ひとつだけ例をあげると、英国の学者キャロル・ベルは先ごろこんなことを言っている。「LBA [Late Bronze Age: 後期青銅器時代]における錫の戦略的重要性は、今日の原油のそれとさほど変わらなかっただろう」。当時、錫を大量に産出するのは、アフガニスタンのバダフシャン地方にある特定の鉱山のみで、そこからはるばる陸路でメソポタミア(現イラク)やシリア北部まで運ばれ、さらに北、南、西に送られて、一部は海を越えてエーゲ海地域にも渡っていた。
<(p.009-010)

上で挙げたアフガニスタンの錫に関する記述である。

JRF2025/3/173452

……。

エジプトのメルエンプタハ王の碑文(前1207年)では…

>メルエンプタハが勝利を主張しているのはまちがいない。なぜなら、殺され、囚われた敵の戦闘員について、その人数のほかに「手」の数も記載されているからだ。死んだ敵兵の手を切断して証拠として持ち帰るのは、当時の一般的な慣習だった。<(p.024)
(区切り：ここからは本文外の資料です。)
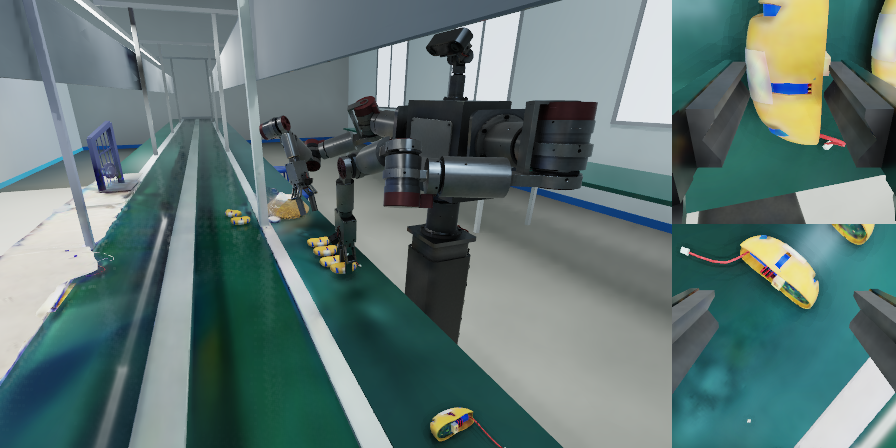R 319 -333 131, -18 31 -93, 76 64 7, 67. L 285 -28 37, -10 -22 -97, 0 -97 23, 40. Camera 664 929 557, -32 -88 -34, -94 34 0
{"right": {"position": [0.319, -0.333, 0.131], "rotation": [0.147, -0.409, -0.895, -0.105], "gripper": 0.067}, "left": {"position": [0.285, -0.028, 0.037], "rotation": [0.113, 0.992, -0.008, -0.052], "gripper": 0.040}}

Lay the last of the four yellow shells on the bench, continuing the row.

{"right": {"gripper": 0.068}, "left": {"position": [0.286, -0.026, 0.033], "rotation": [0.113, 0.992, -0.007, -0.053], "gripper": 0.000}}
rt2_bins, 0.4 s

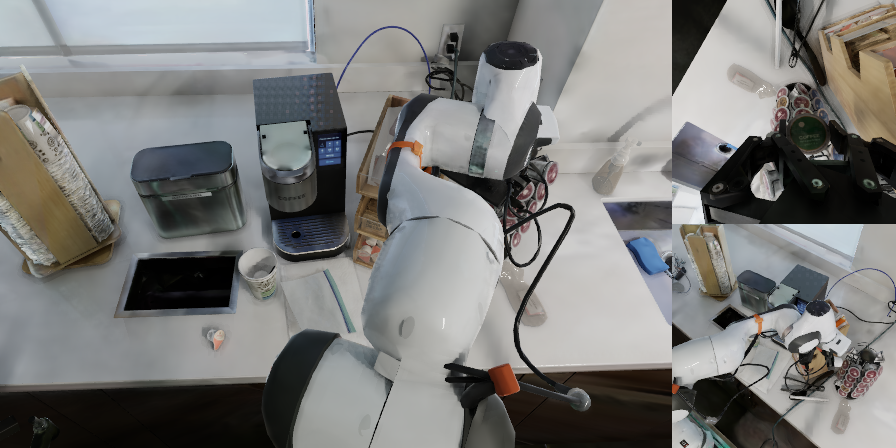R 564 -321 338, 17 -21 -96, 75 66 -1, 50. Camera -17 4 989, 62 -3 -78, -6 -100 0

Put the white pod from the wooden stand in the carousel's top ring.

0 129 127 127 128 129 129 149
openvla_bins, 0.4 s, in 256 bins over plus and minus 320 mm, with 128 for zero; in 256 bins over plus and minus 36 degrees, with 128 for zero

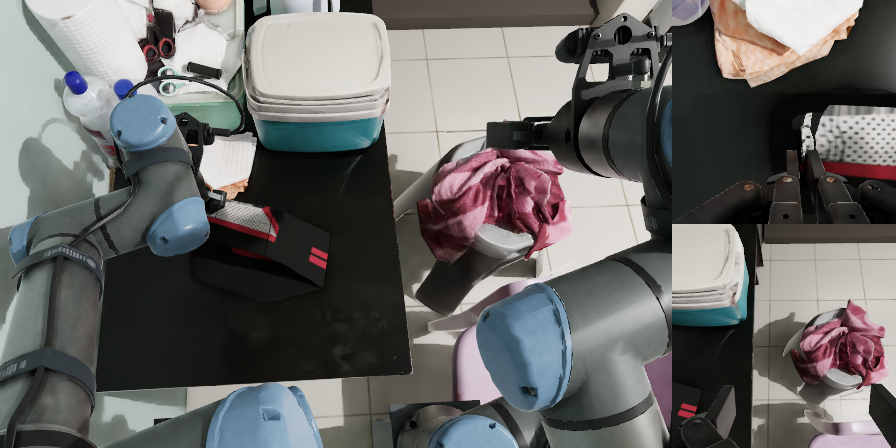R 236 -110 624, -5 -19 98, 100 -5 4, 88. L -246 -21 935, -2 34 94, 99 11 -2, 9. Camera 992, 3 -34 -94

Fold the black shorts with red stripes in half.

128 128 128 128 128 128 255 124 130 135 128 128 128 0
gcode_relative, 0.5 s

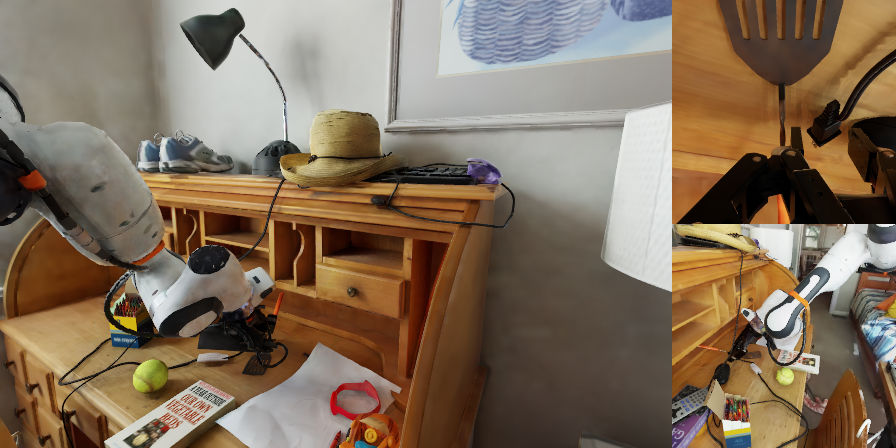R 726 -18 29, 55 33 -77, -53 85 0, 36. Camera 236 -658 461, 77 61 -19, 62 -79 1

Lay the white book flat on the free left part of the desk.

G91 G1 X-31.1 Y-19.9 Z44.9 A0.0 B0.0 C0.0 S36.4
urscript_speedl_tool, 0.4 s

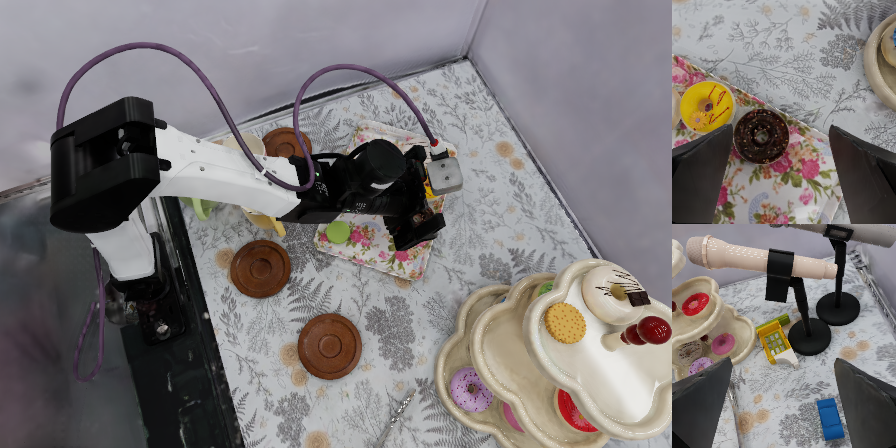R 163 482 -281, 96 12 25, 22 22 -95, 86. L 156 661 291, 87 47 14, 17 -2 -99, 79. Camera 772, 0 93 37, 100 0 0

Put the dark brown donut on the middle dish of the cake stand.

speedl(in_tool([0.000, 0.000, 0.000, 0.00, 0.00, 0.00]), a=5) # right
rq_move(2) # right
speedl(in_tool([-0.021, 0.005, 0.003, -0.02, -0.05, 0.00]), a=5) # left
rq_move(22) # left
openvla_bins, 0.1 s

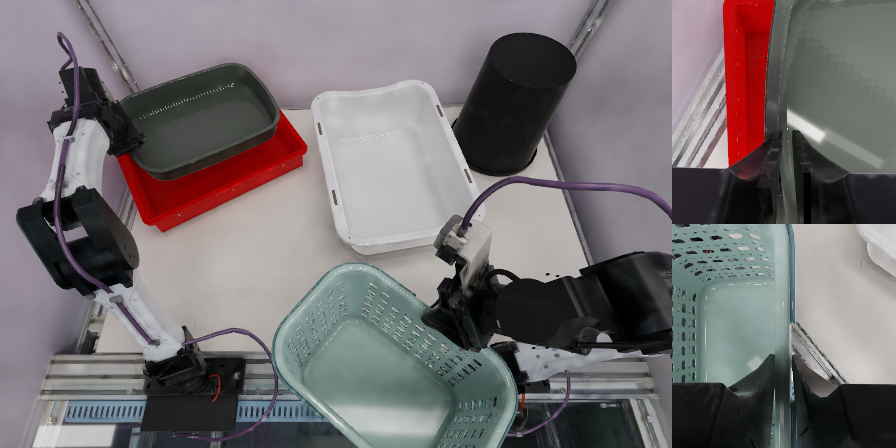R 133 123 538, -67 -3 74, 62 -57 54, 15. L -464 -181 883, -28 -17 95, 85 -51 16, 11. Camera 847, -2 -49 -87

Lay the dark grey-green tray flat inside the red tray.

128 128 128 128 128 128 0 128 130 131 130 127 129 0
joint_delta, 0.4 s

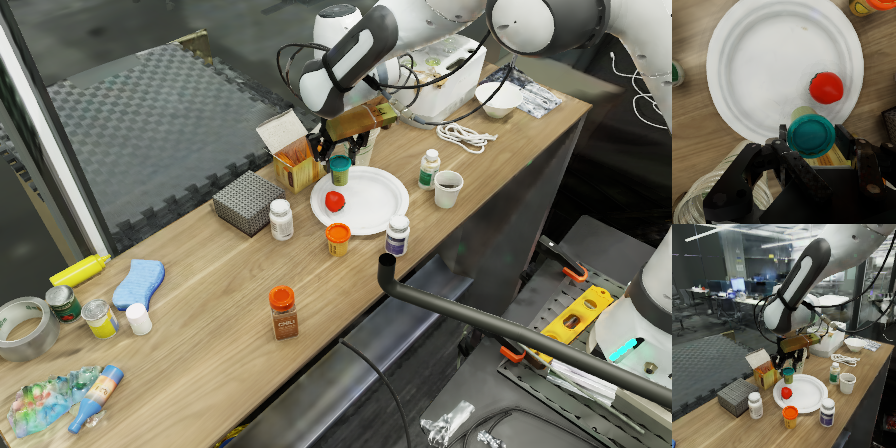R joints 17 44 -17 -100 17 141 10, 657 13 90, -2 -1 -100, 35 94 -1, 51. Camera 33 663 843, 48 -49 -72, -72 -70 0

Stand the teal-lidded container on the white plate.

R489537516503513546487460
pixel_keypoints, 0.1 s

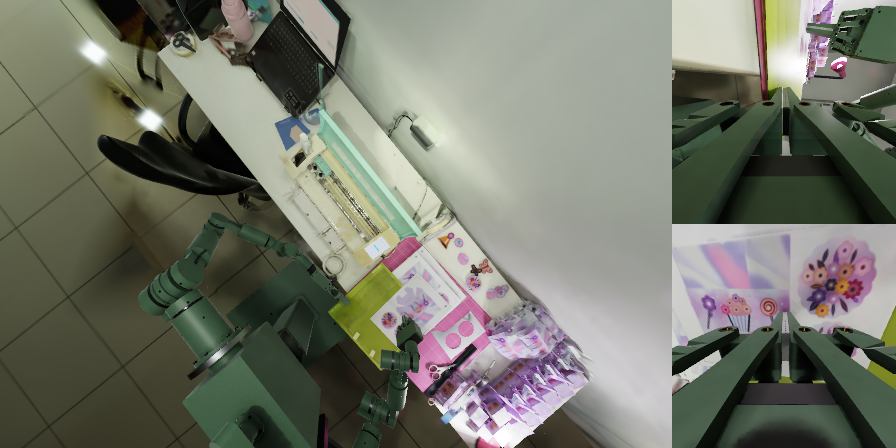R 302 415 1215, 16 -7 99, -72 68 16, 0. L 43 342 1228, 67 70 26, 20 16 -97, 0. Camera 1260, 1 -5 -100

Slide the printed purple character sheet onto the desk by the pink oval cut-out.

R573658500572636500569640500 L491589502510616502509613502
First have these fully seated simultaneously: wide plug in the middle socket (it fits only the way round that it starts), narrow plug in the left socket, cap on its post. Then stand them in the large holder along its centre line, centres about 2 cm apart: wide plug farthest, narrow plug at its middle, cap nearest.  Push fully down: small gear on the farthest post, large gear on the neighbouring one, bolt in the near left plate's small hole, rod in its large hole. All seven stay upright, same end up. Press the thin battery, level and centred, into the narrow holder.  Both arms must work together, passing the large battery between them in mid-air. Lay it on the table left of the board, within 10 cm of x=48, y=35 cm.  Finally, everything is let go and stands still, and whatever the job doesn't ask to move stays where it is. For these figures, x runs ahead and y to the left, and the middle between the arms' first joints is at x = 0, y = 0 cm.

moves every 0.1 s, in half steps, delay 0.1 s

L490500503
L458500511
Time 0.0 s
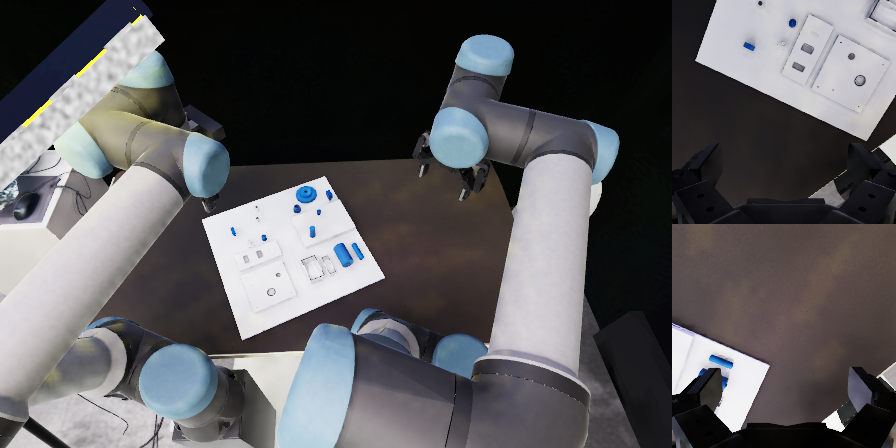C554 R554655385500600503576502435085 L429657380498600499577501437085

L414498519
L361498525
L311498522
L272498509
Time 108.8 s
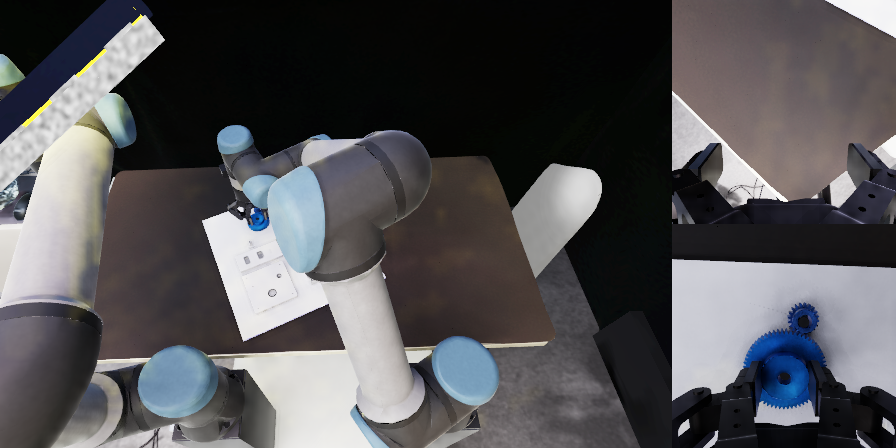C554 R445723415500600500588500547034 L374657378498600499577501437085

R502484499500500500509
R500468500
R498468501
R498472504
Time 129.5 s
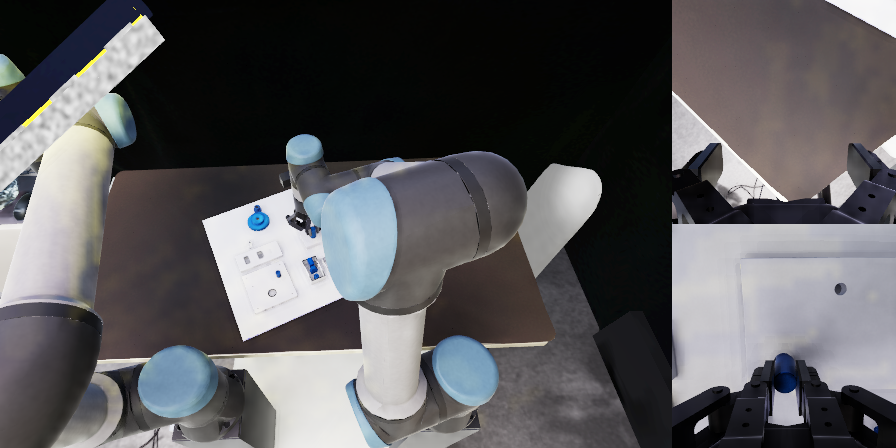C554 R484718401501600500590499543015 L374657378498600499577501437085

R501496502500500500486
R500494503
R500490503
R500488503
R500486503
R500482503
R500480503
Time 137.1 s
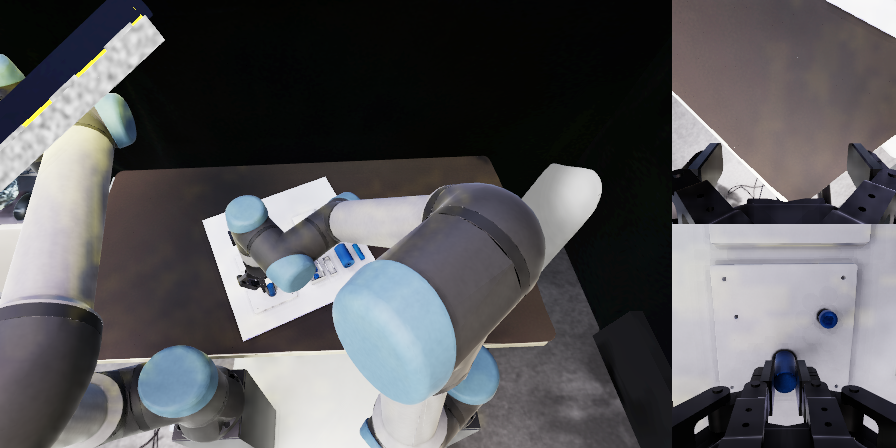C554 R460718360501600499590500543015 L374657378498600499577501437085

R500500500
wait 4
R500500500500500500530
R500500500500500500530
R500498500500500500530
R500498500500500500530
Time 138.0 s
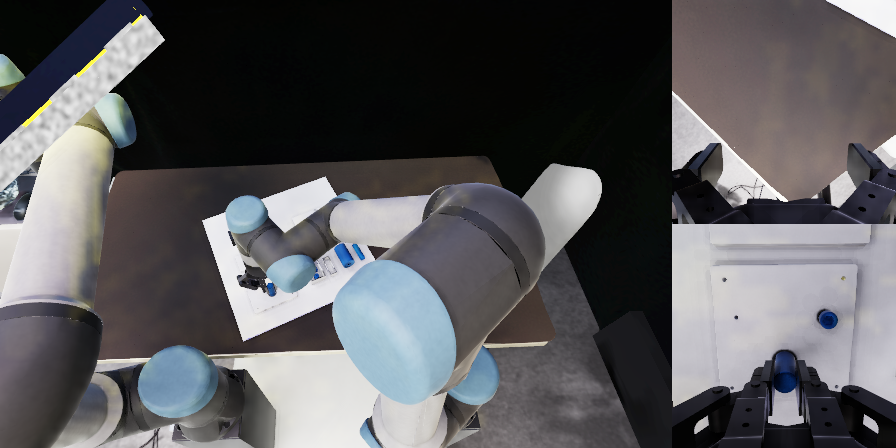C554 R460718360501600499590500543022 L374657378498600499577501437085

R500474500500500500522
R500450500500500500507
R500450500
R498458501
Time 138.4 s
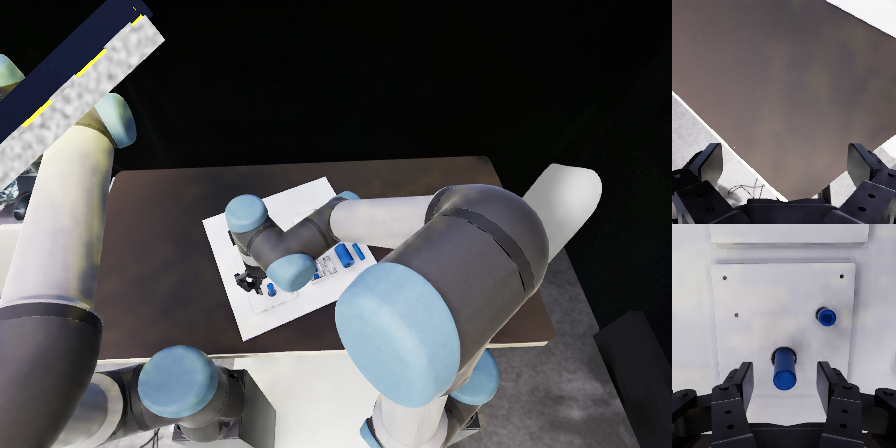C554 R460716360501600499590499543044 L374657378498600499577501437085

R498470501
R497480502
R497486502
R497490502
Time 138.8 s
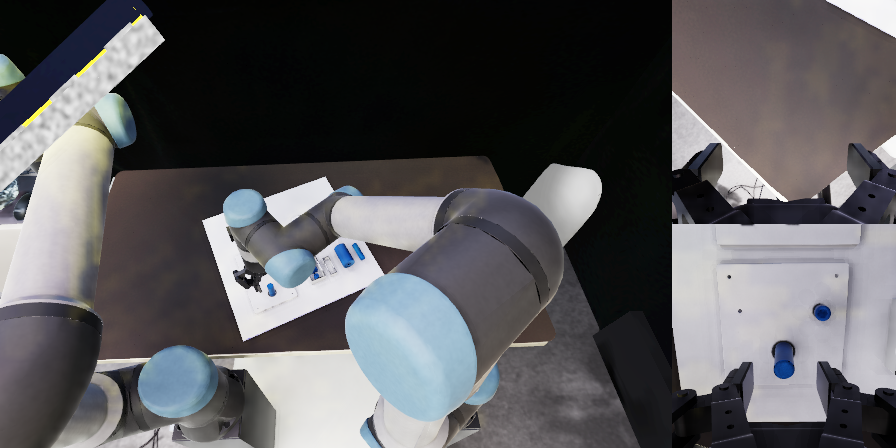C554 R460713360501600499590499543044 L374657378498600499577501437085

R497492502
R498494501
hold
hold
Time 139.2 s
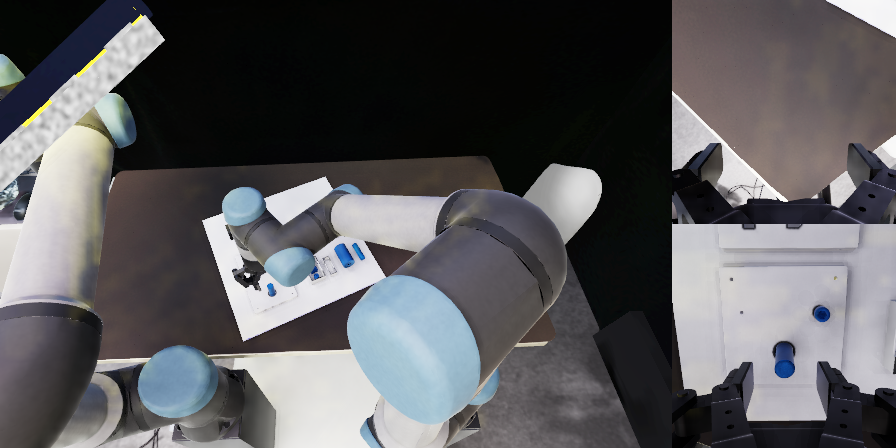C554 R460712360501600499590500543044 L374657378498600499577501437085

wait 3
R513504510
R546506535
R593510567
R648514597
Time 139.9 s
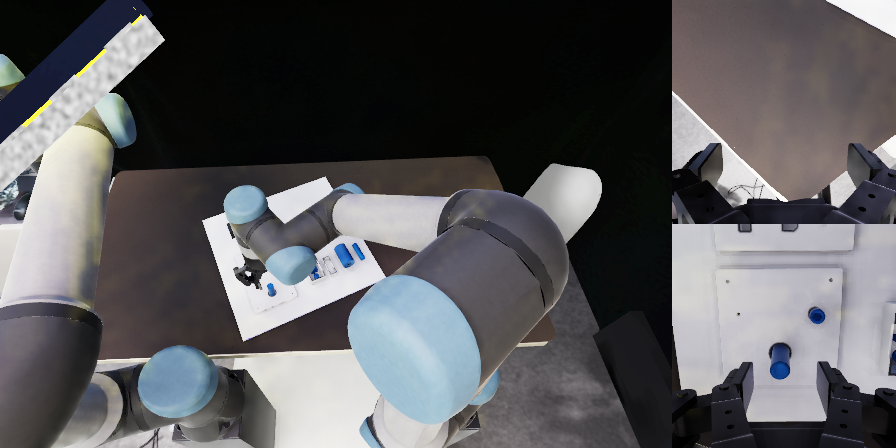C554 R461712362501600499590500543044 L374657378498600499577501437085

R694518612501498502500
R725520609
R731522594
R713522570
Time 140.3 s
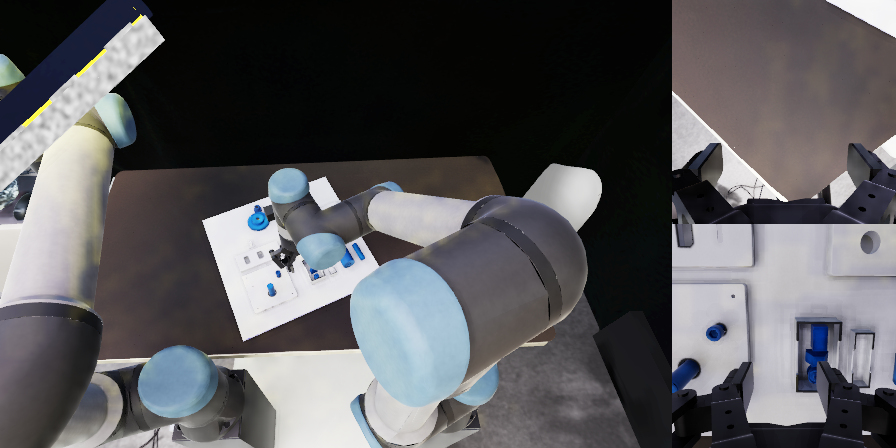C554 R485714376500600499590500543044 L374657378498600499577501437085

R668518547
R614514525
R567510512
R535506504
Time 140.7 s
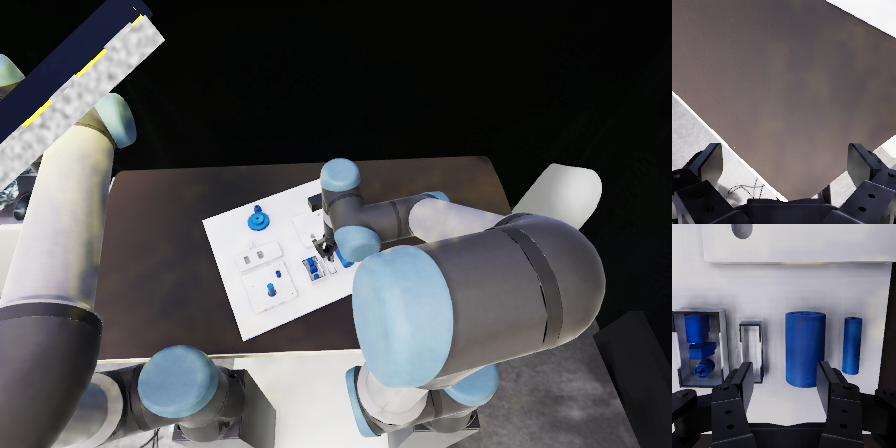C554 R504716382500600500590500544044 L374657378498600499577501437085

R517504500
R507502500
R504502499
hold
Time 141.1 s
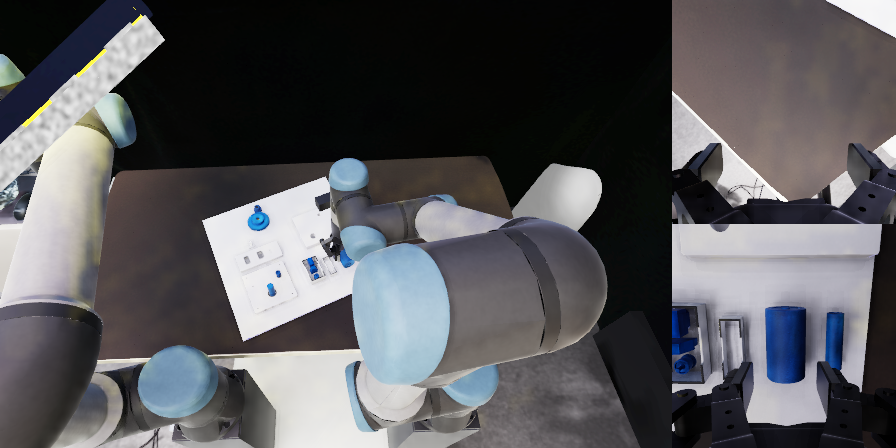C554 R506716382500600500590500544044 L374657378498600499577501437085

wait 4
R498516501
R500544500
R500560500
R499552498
私の小説『水竜狩り』では、登場人物の手が吹き飛ぶ。それはこういう意味があったのか。もちろん、こういう意味は知らなかったので偶然だが。(^^;

でも、私のはじめての小説。偶然というかシンクロニシティみたいなものはよく感じるな…。

JRF2025/3/174422

……。

エジプトのハトシェプスト女王は男性として君臨もした。

>じつに興味をそそられる女王だが、彼女は平和的な通商遠征隊を送ったことでも知られる。フェニキア(現レバノン)には材木を求めて、また銅やトルコ石を求めてシナイ半島にも遠征隊を送っているが、最も有名なのは、治世第9年にプントの地へ送った使節団であり、その記録はデイル・エル・バハリの壁に刻まれている。<(p.051-052)

フェニキアが出てきたのはここで最初。なぜなのか? この当時(後期青銅器時代)にはまだフェニキアは十分な力を持ってなかったということなのか…。

JRF2025/3/179238

Gemini さんによると…。

Gemini:>
● 「海の民」の侵攻によって、それまで強大な力を持っていたヒッタイトやエジプトなどの国々が衰退し、フェニキア人が地中海貿易において重要な役割を担うようになったと考えられます。
● 「海の民」の侵攻後、フェニキア人の都市は、難民を受け入れつつ拡大し、西方へ進出していきました。
● 「海の民」がカナン人と合体して吸収され、フェニキア人となった姿だったと考えられる説もあります。

JRF2025/3/179426

……。

「アジア」の語源となった「アッシュワ」で前1430年ごろ反乱があり、ヒッタイトがそれを鎮圧した。それは前1250年から前1175年の間のトロイア戦争の前のミュケナイ人=ギリシア人が関連していた戦いと言えるようだ。トロイア戦争を描く『イリアス』だが…。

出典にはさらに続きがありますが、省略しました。